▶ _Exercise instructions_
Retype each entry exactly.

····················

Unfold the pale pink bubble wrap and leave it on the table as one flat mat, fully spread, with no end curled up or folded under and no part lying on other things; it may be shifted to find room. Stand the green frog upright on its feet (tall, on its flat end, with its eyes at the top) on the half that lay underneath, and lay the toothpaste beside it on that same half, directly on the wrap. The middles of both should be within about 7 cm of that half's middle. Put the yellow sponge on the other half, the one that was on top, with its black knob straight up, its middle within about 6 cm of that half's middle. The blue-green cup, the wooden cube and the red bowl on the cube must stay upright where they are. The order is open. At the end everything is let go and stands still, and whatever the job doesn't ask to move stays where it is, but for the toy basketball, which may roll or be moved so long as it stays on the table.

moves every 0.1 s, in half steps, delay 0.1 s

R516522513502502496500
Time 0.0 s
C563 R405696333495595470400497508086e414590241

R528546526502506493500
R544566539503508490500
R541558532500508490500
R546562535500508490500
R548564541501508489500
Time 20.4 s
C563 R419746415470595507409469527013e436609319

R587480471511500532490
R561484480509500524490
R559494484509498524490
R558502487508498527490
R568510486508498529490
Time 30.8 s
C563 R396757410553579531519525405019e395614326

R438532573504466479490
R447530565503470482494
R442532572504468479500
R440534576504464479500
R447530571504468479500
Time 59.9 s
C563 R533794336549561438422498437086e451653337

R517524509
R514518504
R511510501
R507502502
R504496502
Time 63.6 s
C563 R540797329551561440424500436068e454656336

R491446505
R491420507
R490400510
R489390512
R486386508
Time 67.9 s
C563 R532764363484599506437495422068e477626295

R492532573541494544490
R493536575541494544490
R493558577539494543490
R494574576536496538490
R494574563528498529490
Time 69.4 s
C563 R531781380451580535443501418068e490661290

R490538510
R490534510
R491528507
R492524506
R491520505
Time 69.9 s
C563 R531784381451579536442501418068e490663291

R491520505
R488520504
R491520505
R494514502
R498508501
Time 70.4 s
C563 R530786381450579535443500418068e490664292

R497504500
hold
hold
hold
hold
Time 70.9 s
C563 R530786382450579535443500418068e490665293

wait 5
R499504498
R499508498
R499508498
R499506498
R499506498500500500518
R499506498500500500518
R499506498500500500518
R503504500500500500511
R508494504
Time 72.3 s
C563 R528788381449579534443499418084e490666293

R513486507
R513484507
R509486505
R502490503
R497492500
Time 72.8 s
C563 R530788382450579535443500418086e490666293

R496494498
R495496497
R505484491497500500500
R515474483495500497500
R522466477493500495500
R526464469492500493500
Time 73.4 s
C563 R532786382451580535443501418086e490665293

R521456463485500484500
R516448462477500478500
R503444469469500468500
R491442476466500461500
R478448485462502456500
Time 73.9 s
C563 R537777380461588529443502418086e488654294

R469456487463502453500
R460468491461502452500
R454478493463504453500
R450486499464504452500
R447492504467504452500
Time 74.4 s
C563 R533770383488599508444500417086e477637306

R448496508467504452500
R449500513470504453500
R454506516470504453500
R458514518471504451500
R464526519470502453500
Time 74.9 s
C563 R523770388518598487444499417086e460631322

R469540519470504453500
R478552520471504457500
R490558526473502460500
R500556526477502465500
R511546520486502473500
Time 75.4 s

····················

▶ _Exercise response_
Unfold the pale pink bubble wrap and leave it on the table as one flat mat, fully spread, with no end curled up or folded under and no part lying on other things; it may be shifted to find room. Stand the green frog upright on its feet (tall, on its flat end, with its eyes at the top) on the half that lay underneath, and lay the toothpaste beside it on that same half, directly on the wrap. The middles of both should be within about 7 cm of that half's middle. Put the yellow sponge on the other half, the one that was on top, with its black knob straight up, its middle within about 6 cm of that half's middle. The blue-green cup, the wooden cube and the red bowl on the cube must stay upright where they are. The order is open. At the end everything is let go and stands still, and whatever the job doesn't ask to move stays where it is, but for the toy basketball, which may roll or be moved so long as it stays on the table.

moves every 0.1 s, in half steps, delay 0.1 s

R516522513502502496500
Time 0.0 s
C563 R405696333495595470400497508086e414590241

R528546526502506493500
R544566539503508490500
R541558532500508490500
R546562535500508490500
R548564541501508489500
Time 20.4 s
C563 R419746415470595507409469527013e436609319

R587480471511500532490
R561484480509500524490
R559494484509498524490
R558502487508498527490
R568510486508498529490
Time 30.8 s
C563 R396757410553579531519525405019e395614326

R438532573504466479490
R447530565503470482494
R442532572504468479500
R440534576504464479500
R447530571504468479500
Time 59.9 s
C563 R533794336549561438422498437086e451653337

R517524509
R514518504
R511510501
R507502502
R504496502
Time 63.6 s
C563 R540797329551561440424500436068e454656336

R491446505
R491420507
R490400510
R489390512
R486386508
Time 67.9 s
C563 R532764363484599506437495422068e477626295

R492532573541494544490
R493536575541494544490
R493558577539494543490
R494574576536496538490
R494574563528498529490
Time 69.4 s
C563 R531781380451580535443501418068e490661290

R490538510
R490534510
R491528507
R492524506
R491520505
Time 69.9 s
C563 R531784381451579536442501418068e490663291

R491520505
R488520504
R491520505
R494514502
R498508501
Time 70.4 s
C563 R530786381450579535443500418068e490664292

R497504500
hold
hold
hold
hold
Time 70.9 s
C563 R530786382450579535443500418068e490665293

wait 5
R499504498
R499508498
R499508498
R499506498
R499506498500500500518
R499506498500500500518
R499506498500500500518
R503504500500500500511
R508494504
Time 72.3 s
C563 R528788381449579534443499418084e490666293

R513486507
R513484507
R509486505
R502490503
R497492500
Time 72.8 s
C563 R530788382450579535443500418086e490666293

R496494498
R495496497
R505484491497500500500
R515474483495500497500
R522466477493500495500
R526464469492500493500
Time 73.4 s
C563 R532786382451580535443501418086e490665293

R521456463485500484500
R516448462477500478500
R503444469469500468500
R491442476466500461500
R478448485462502456500
Time 73.9 s
C563 R537777380461588529443502418086e488654294

R469456487463502453500
R460468491461502452500
R454478493463504453500
R450486499464504452500
R447492504467504452500
Time 74.4 s
C563 R533770383488599508444500417086e477637306

R448496508467504452500
R449500513470504453500
R454506516470504453500
R458514518471504451500
R464526519470502453500
Time 74.9 s
C563 R523770388518598487444499417086e460631322

R469540519470504453500
R478552520471504457500
R490558526473502460500
R500556526477502465500
R511546520486502473500
Time 75.4 s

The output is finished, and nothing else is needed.